KEYİFLİ OKUMALAR...
*
Elimdeki yastığı gelişigüzel fırlatıp olduğum yerde oturdum. Bugün büyük gündü. Yıllardır beklediğimiz gün gelip çatmıştı. Abim hapisten çıkıyordu. Annem ve yengemler evde hummalı bir temizlik yaparlarken babaannem salondaki pencerenin önünde durmuş sokağı izliyordu, bende koltuğun biraz ilerisinden oturmuş dinlenmeye çalışıyordum. Yorulmuştum. Abim çıkıyordu, mutluydum ama içimde yine bir burukluk vardı. Yalçın abimde burada olsaydı daha güzel olmaz mıydı? Öleli tam 7 ay olmuştu. Koskoca 7 ay. Bu dokuz ayda pek bir şey olmamıştı, Aslan da daha gelmemişti. Gülay teyzeden duyduğuma göre oda bugünlerde gelecekti. Bunun içinde mutluydum evet, zaman çabuk geçmişti. Hiç ummadığım kadar çabuk.

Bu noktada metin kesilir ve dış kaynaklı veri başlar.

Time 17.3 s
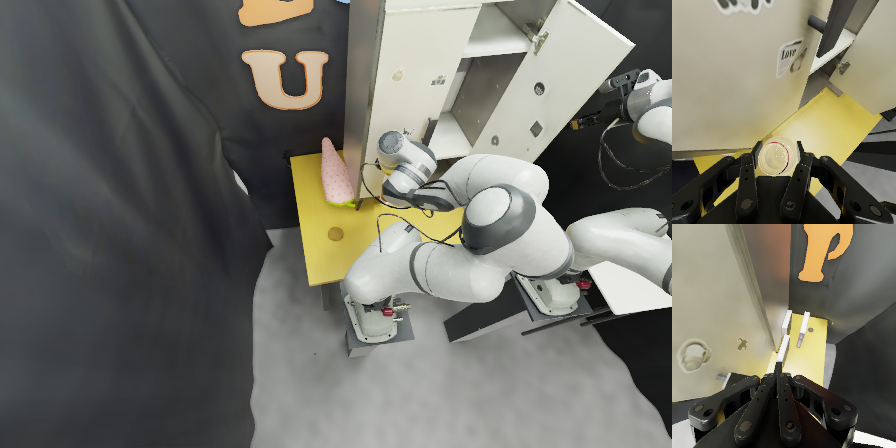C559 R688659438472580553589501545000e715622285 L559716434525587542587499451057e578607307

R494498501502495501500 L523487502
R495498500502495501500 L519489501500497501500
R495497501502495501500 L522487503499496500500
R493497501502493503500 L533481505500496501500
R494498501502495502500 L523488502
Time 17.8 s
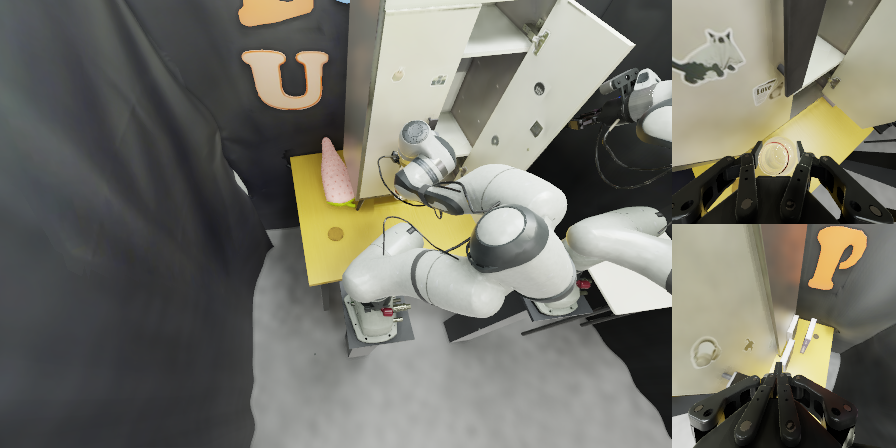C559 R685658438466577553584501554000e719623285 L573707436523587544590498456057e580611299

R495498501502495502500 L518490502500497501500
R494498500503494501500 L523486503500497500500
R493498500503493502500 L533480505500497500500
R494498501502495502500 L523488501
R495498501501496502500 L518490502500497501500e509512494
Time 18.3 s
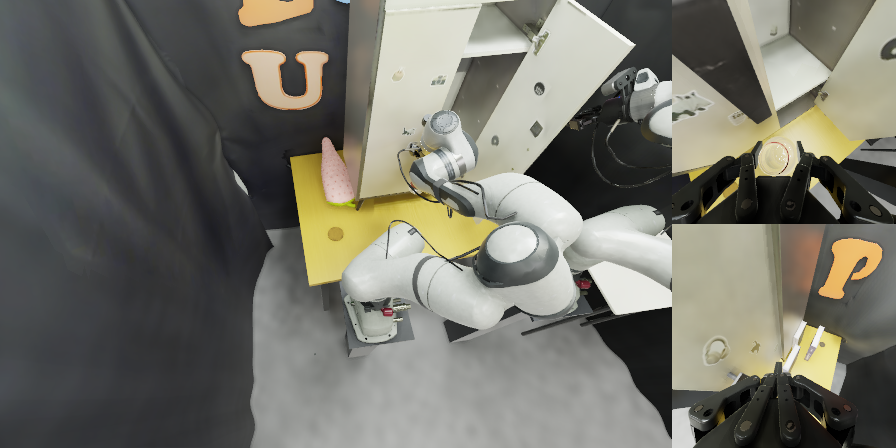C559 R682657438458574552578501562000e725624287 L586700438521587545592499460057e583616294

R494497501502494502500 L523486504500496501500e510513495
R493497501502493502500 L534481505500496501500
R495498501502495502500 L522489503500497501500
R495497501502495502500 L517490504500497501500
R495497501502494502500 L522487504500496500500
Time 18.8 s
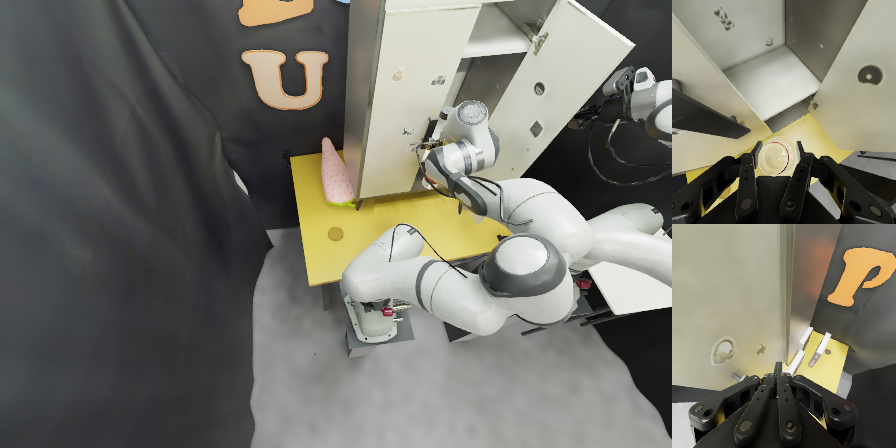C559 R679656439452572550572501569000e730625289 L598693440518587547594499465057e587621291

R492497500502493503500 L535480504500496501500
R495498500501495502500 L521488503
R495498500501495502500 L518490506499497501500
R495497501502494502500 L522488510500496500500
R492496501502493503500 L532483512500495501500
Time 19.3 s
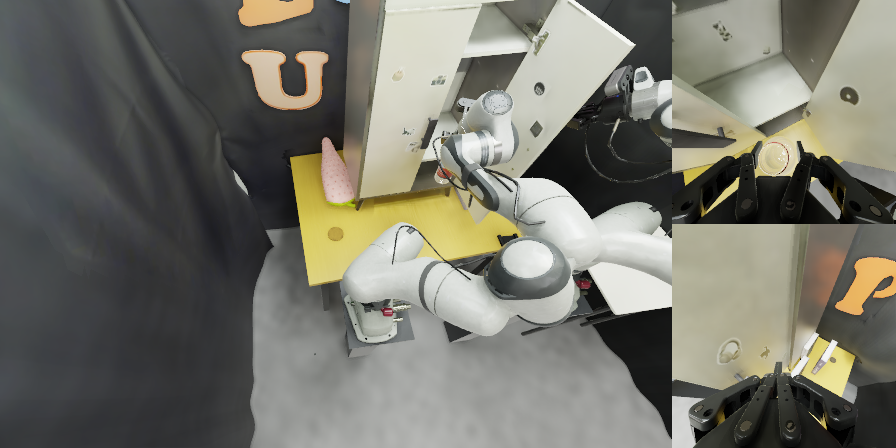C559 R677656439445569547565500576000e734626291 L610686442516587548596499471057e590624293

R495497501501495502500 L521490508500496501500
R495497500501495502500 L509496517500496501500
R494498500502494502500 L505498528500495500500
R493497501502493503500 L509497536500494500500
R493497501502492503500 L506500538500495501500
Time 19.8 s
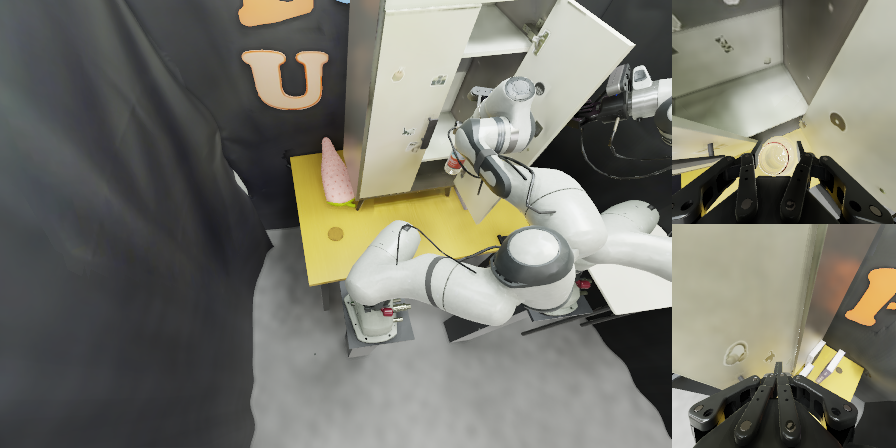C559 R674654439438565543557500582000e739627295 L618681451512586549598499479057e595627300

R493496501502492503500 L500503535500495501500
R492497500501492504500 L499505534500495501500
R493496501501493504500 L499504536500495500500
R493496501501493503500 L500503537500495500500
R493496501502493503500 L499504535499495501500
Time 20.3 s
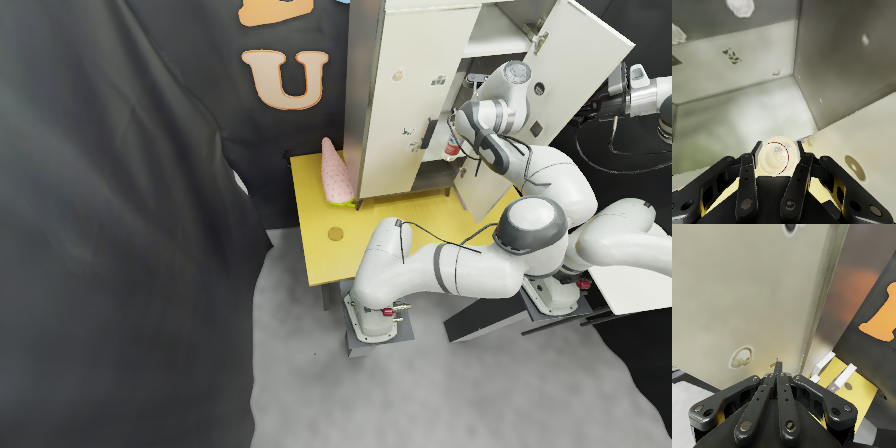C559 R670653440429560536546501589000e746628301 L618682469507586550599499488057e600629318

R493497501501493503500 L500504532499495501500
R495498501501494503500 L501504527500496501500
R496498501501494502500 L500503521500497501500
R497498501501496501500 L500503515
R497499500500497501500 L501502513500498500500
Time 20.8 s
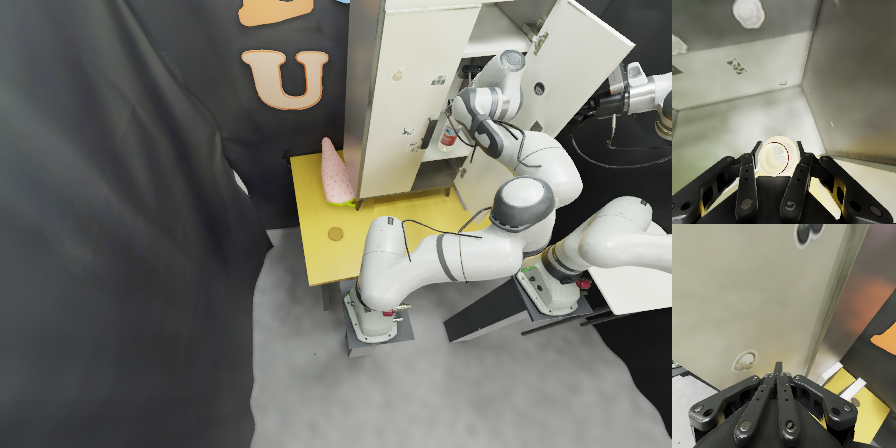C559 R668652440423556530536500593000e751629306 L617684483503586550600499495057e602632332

"Orada oturacağına kalk bir kahve yap da içelim kız! Yorulduk vallaha!" Feride yengem örtüsünü yeni düzelttiğim koltuğa kendini attığı zaman söylemişti bunu. Babaannemde onun sesine bize dönmüştü.
"Taş taşıdın sanki gelin! Alt tarafı yere iki bez sürdün. Ben gençken öyle miydi ama? Eskiden makinede yoktu, her işi kendimiz yapıyorduk." Yengem baygın gözlerle bana bakarken güldüm. Babaannem her temizlikten sonra bunlara benzer şeyler söyleyip duruyordu. Tamam, eski zamanlarda hayat şartları zordu ama neden sürekli bununla bizi vurup duruyorlardı anlamıyordum.
Oturduğum yerden kalkıp mutfağa ilerlerken mutfaktan Melek yengem çıkıyordu. Hafif büyümüş karnını tuta tuta giderken gülmeden edemedi. Kendisi 4 aylık hamileydi, annem çalışmasın diye bin tane şey söylese de yardım etmişti.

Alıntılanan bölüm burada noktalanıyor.